Upgrading revenue forecasts

On the basis of better than expected growth in PlanetArt and Avanquest revenues in Q3, we have increased our FY19 revenue forecast by 2.0% and FY20 by 3.6%. As some of this upside is due to currency translation and we assume the company has increased marketing spend to acquire more customers, we make minimal changes at the EBITDA and EPS level.

Valuation: Small increase from revenue upside

Reflecting the different business models and minority interests for each division, we continue to use a sum-of-the-parts approach to valuation. Based purely on peer group averages per division, we calculate a fair value of €1.17 per share. However, once multiples are adjusted to reflect our views on the growth and profitability of each division, this increases to €1.31 per share (up from €1.28, driven by higher revenue estimates). Milestones that could provide upside to our forecasts include: successful adoption of FreePrints in India; growth of the acquired Adaware business; and distributors reselling the myDevices platform in the US and China.

Market cap

Share Price Performance

Business description

Claranova consists of three businesses focused on mobile and internet technologies: PlanetArt (digital photo printing), Avanquest (consumer software) and myDevices (Internet of Things). It is headquartered in Paris with operations in Europe, the US and Canada.

Q3 Revenue Update Confirms Strong Organic Growth

PlanetArt: Growth from product and geographic expansion

The division saw reported growth of 49% in Q3, with 8% of this due to the weaker euro versus the dollar. Constant currency growth of 41% compares to 37% in Q219 and 44% in Q119. While the division saw growth across the board, the company pointed to strong demand in Europe. The launch of the app in Belgium and Netherlands earlier in the quarter was well received and the Photo Tiles product, which is available in five of the 10 countries in which PlanetArt is present, also contributed to growth.

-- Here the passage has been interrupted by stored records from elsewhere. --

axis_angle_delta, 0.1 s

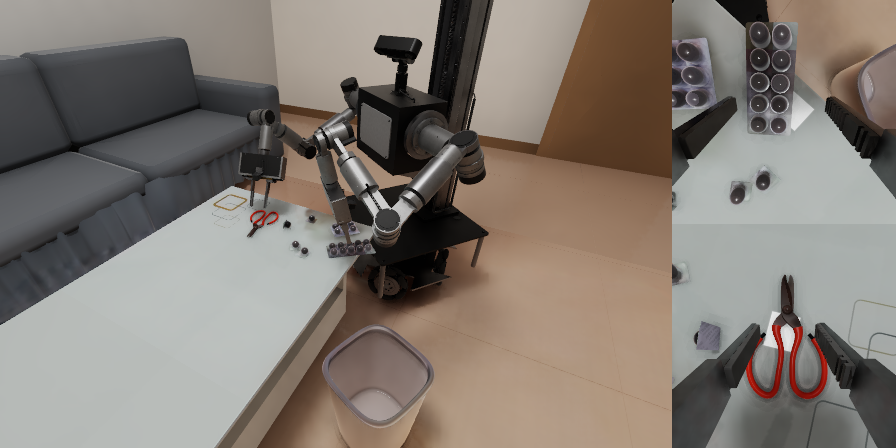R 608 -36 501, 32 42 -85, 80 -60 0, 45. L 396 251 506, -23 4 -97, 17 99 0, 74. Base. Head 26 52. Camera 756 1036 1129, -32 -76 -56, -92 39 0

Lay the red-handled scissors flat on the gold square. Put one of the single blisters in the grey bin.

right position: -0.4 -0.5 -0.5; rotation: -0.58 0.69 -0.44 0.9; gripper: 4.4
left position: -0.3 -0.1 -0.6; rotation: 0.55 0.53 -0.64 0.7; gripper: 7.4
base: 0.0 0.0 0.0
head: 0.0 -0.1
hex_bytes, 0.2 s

Avanquest: Reinvigorated by acquired businesses

The original Avanquest business saw 22% growth y-o-y, accelerating from the 16% growth reported in Q219 and 3% in Q119. More business is shifting to subscription rather than upfront licensing, providing recurring revenues and better predictability. The acquired businesses also saw 22% organic growth in the quarter, versus 23% for H119. The company’s strategy has been to increase monetisation of visitors to its sites. The acquired businesses, particularly Adaware, bring new methods of monetisation to the division – with each visitor on average generating more revenue for Avanquest, this provides additional funds for marketing, which in turn attracts new visitors to Avanquest sites.

myDevices: Building out routes to market

myDevices reported a 26% revenue decline compared to Q318; however, in Q318 the division benefited from a one-off payment of $1m from Sprint. Excluding this, the rest of the division grew 129% y-o-y. In February, myDevices signed a partnership with Microsoft to provide IoT data analytics tools to Azure customers. Added to partnerships signed with Sprint, Dr Peng, Alibaba (NYSE:BABA) Cloud and Ingram Micro, myDevices now has a variety of routes to market in the US, Europe and China.

Changes to forecasts

We have revised our forecasts to reflect stronger than expected revenue growth in PlanetArt and Avanquest. As some of this was due to currency translation effects and we expect some of the remaining growth will have resulted from higher marketing spend, we have made minimal changes at the EBITDA level. We note that PlanetArt has not yet seen a material contribution to revenues from India, and Avanquest has yet to launch Payaware (a new secure payments solution) – both are potential growth drivers for FY20.